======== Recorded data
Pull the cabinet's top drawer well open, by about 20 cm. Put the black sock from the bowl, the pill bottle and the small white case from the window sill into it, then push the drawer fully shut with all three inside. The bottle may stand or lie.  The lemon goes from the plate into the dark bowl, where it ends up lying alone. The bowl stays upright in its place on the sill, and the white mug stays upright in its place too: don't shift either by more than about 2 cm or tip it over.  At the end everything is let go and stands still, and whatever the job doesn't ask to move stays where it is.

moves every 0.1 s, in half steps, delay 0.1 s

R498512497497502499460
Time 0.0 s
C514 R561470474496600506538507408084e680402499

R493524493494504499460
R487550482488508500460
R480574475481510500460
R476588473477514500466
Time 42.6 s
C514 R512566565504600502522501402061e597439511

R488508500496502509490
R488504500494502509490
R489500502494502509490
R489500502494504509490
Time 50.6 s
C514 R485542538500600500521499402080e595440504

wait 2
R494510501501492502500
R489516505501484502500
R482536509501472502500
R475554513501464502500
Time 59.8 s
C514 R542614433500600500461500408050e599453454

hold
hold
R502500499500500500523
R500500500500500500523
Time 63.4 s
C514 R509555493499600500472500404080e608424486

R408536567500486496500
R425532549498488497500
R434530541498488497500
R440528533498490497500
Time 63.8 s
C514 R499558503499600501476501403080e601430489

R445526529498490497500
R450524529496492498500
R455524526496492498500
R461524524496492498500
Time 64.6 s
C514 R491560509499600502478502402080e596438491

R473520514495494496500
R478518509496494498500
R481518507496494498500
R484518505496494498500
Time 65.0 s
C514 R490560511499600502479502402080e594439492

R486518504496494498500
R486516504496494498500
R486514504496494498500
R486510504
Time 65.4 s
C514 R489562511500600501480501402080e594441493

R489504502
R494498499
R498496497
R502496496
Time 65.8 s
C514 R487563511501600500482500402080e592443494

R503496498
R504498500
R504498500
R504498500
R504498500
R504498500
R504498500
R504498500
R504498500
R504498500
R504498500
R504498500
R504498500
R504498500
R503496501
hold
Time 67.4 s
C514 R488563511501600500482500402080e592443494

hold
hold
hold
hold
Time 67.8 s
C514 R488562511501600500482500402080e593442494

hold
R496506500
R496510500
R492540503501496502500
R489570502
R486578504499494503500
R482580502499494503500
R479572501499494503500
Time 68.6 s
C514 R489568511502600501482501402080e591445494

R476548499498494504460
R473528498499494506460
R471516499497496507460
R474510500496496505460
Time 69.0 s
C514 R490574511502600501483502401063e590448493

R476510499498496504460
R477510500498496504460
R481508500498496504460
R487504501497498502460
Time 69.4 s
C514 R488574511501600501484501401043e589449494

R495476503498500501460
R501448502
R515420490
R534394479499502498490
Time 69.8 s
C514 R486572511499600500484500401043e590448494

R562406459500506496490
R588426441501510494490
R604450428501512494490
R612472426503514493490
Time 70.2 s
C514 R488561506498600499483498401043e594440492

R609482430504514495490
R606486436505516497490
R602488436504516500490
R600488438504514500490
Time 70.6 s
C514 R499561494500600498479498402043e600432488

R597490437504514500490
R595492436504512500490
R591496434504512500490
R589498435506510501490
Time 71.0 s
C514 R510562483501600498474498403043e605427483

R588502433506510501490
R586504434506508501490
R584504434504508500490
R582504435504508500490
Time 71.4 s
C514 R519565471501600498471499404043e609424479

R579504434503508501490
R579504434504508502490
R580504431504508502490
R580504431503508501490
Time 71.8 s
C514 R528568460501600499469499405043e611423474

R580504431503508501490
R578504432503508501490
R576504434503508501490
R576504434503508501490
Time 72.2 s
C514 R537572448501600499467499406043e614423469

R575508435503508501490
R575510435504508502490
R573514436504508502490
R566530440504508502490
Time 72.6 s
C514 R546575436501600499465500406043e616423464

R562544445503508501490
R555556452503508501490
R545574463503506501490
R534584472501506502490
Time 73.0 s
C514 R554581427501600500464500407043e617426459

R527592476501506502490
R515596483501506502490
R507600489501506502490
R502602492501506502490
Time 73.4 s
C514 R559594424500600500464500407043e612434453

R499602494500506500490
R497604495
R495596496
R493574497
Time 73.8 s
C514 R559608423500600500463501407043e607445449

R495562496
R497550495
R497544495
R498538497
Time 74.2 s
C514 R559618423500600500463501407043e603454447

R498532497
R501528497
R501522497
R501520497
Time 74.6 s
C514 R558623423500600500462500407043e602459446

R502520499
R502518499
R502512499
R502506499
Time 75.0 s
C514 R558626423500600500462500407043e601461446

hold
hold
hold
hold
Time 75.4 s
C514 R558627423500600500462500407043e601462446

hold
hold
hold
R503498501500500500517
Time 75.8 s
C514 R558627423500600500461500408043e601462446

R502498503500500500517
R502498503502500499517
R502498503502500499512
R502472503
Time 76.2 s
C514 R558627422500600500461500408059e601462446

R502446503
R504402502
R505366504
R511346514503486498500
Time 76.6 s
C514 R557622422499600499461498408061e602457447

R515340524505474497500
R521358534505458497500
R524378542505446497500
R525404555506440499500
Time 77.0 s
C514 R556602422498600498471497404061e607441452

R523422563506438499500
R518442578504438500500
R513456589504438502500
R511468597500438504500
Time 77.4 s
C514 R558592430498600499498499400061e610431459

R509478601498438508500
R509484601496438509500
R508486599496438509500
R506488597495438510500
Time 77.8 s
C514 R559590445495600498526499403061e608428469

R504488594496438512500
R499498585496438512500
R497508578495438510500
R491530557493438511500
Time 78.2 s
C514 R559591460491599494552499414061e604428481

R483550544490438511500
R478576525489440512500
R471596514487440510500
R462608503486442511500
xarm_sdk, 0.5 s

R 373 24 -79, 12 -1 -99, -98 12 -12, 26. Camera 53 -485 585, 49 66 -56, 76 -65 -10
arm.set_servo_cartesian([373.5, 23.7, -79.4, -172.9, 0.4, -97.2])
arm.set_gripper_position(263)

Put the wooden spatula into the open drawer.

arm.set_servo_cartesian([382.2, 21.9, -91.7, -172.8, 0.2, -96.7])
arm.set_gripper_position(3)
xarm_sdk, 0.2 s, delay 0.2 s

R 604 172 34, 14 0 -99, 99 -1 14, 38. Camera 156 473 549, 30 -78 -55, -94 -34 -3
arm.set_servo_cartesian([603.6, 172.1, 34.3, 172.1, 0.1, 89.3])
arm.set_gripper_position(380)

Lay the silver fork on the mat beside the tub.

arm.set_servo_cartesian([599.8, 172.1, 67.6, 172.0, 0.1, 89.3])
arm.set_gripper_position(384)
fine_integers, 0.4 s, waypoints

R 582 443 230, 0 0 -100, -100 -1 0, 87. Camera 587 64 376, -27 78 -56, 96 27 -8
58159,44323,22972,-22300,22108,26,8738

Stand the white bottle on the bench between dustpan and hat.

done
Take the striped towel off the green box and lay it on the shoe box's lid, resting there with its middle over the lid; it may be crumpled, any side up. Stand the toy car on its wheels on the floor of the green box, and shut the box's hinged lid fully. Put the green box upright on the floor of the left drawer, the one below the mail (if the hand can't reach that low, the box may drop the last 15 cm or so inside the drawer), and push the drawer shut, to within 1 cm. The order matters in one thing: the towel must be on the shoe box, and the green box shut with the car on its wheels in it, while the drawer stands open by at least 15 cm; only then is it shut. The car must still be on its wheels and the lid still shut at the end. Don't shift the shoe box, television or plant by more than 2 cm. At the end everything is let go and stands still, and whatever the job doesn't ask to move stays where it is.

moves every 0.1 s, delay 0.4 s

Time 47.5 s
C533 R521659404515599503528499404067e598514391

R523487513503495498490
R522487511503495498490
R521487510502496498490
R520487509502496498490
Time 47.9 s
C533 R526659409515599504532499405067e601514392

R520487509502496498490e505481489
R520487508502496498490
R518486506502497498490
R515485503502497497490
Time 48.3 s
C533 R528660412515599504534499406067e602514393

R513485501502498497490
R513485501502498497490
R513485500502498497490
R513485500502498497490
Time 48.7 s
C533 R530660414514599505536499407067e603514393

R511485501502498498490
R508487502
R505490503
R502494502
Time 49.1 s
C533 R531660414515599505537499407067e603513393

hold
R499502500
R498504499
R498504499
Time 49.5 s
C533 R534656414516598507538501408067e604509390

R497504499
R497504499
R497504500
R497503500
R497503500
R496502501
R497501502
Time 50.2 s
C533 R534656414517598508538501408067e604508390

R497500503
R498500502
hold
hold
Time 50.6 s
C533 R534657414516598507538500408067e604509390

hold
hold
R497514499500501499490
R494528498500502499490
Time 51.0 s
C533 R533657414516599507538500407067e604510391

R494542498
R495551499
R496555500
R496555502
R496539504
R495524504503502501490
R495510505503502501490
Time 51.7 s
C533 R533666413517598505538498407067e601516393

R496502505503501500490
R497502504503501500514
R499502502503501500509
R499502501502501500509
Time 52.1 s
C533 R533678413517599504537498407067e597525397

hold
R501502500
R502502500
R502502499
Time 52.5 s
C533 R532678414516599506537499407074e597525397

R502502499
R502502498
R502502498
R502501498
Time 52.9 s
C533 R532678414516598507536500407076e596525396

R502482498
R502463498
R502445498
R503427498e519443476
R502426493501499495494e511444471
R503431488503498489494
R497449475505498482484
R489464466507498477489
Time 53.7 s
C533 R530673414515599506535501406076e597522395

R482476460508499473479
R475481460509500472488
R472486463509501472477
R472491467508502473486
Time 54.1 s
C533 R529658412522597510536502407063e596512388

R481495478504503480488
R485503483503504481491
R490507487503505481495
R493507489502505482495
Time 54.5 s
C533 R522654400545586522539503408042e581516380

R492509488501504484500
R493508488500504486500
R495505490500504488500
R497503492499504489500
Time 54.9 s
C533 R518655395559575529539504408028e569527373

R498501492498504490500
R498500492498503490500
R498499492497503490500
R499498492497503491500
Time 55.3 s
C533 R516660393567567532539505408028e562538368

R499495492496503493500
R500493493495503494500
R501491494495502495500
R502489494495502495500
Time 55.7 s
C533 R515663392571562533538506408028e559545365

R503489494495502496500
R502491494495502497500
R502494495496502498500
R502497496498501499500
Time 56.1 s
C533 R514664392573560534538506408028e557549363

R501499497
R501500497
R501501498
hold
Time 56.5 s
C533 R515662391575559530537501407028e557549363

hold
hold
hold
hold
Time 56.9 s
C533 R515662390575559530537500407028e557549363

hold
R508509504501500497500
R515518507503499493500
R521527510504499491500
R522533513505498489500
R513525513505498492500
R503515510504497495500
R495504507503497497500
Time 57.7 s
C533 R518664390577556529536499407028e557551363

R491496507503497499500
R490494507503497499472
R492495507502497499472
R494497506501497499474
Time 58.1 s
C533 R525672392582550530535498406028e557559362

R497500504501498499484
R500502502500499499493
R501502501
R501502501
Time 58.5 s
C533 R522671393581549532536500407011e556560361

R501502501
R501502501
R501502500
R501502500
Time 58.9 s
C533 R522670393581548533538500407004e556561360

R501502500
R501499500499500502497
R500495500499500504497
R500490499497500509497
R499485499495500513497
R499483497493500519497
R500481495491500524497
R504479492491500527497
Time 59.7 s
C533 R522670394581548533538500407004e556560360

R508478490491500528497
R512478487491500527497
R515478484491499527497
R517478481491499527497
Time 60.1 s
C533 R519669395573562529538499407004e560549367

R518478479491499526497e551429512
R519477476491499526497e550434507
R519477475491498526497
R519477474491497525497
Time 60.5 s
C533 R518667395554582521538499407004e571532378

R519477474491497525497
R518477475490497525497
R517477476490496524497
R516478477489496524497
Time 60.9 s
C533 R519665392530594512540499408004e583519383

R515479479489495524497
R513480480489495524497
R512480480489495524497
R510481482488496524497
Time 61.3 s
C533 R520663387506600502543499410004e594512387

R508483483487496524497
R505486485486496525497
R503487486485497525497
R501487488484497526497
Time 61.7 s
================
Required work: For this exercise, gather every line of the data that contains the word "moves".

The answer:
moves every 0.1 s, in half steps, delay 0.1 s
moves every 0.1 s, delay 0.4 s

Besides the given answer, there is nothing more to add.